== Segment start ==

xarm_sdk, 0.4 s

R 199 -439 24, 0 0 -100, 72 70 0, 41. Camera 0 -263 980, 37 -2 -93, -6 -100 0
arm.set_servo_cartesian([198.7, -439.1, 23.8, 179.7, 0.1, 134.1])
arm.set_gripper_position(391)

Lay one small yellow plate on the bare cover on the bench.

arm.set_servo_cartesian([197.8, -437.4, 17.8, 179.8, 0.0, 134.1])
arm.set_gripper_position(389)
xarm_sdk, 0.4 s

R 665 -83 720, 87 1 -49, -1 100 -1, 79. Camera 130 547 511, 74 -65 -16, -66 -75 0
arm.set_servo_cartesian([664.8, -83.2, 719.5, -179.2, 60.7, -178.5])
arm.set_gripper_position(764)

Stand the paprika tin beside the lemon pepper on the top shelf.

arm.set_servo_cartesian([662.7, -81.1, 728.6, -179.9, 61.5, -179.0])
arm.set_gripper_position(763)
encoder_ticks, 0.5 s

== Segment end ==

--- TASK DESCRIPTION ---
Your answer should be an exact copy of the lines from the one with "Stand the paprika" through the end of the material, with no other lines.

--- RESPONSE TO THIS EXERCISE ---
Stand the paprika tin beside the lemon pepper on the top shelf.

arm.set_servo_cartesian([662.7, -81.1, 728.6, -179.9, 61.5, -179.0])
arm.set_gripper_position(763)
encoder_ticks, 0.5 s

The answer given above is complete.